海豹の38 那智と新しい行者

  那智と新しい行者

 秋の空は晴れて、那智の滝は白く勝浦の港の入口から見えてゐた。その滝を見ようと楽しみに出てきた万龍が、滝を見ないで、永遠に失明したと思ふと、走馬燈のやうな因果に、人生を寂しい処だと思はざるを得なかった。

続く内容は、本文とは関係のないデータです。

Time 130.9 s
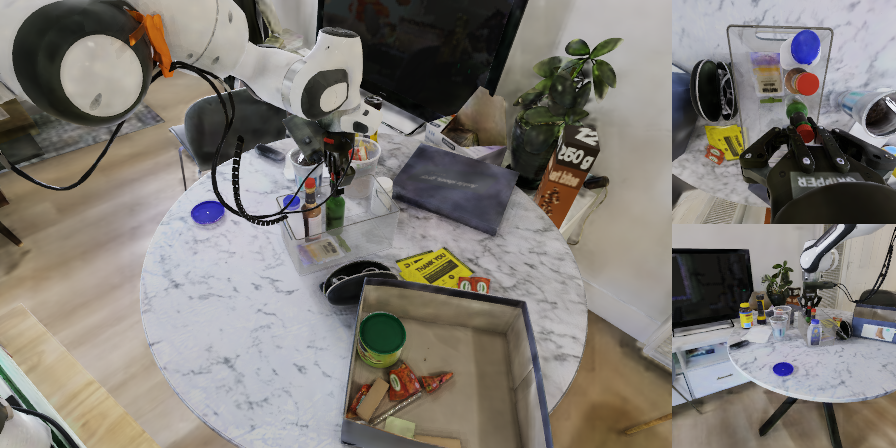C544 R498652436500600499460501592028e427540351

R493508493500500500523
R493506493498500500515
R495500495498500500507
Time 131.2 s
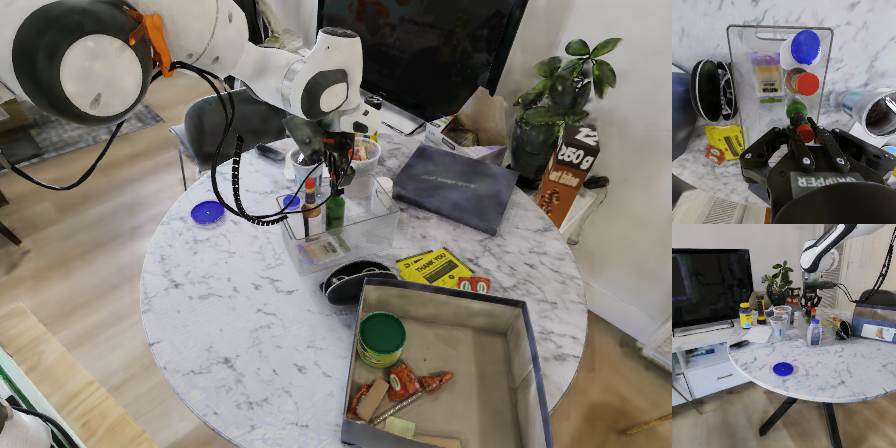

 然し、船主の伊賀兵太郎の顔を見ると、勇の寂しい気持は、すっくり消えてしまった。
『村上さん、北海道へ行ってよかったね、また昨日電報が入ったよ、大漁だって、あしこが済んだら。こんどは台湾へ行くかね? 太平洋を乗廻すんだね、動いとれば。とにかく漁があるんだから、不景気、不景気といって、竦んでゐても仕方がないからね!』
 冒険的な紀州の漁師は、太平洋を自分の家の盥のやうに考へてゐるらしい。釧路位の処を、隣へ行く位にしか思ってゐない。それが、勇の気に入った。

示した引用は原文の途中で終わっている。